Determining what you need to measure and how.

1/7/2020 | Harvey Mackler, Banking on Harvey

When I was asked to jump in and contribute on an article that shows how to “measure the effectiveness of marketing” I felt like it was a trap.  I mean, isn’t this the holy grail that marketers have been chasing for years?  But when Harvey asks you to jump in on a discussion, you can “bank” on the fact that I will jump in!

What are we measuring?

One of the challenges that marketers, salespeople and entrepreneurs have had for years is determining what they are actually measuring.  So let’s start with determining what type of marketing you are actually trying to accomplish.  Are you doing Brand Marketing or Direct Marketing?

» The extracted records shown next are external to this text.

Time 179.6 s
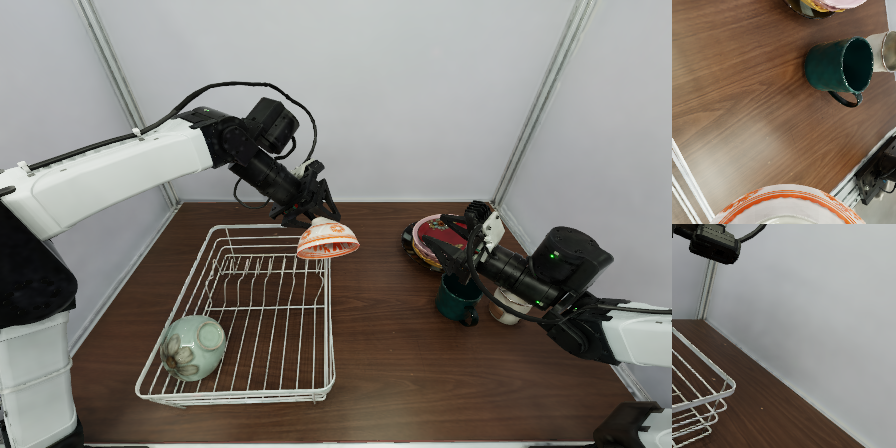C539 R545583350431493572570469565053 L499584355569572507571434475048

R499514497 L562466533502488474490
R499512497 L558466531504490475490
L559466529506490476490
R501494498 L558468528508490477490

Brand Marketing is the type of marketing you do when you want to continually raise awareness for your brand or product.  You want to create “top of mind awareness” in your customer or prospect.  You are not actually asking them to take an action right away.  For example, a Super Bowl ad from Coke is Brand Marketing.  They don’t actually think you are going to leave the Super Bowl party to run to the store to buy a Coke right then.  They do hope that the next time you are in the grocery store, you are “top of mind.”

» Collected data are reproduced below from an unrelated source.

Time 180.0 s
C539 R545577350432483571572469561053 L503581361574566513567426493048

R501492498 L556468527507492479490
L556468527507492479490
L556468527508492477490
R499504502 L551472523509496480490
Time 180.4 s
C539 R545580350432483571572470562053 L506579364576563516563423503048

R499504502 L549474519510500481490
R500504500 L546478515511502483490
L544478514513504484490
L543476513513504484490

Direct Marketing, on the other hand, wants you to take an action right now.  This is the email blast that asks you to “click here” and “buy now.”  Direct marketing is more immediate and action oriented.  It is more single project focused, and therefore, easier to measure.  

Neither kind of marketing is right or wrong.  But the biggest mistake I see is when we try to measure Brand Marketing based on Direct Marketing metrics.  What are you trying to accomplish?  Then we can talk about how to measure it.

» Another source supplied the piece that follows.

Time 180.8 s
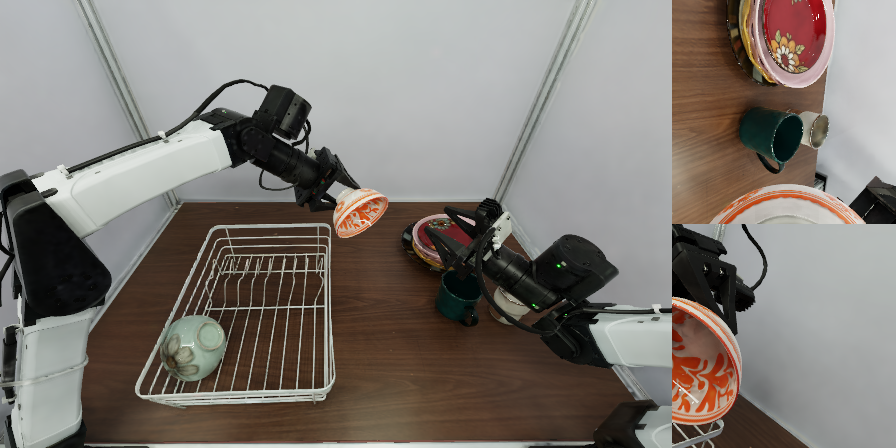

Enter the bean counters.  From a purely financial perspective, calculate all of your marketing expenses.  Initially, just divide that by total sales to get a fixed percentage. How does that stack up to industry standards or published numbers?

Now for the moving target.  If you plan on increasing marketing costs, are you prepared to measure the corresponding revenue increases?  A simple example, you hear a radio ad that says use this code… Clearly the advertiser can measure a portion of the revenues.  They cannot, however, simply measure brand awareness or top of mind.

Bringing it closer to home, GEMPIRE may try to measure the value of a specific trade show.  The expenses are easy to calculate. For the revenue, do we just measure new sales from that territory?  Do we use a coupon with redemption to track sales? Or do we just capture every name that attends to follow for future sales?

But what if they are existing customers?  Did the show generate the sales? Or how about the value of top of mind?

If you want to measure ROI, make sure that you are using the correct metrics.  Just as in accounting, with the matching principles, the same holds true in measuring ROI.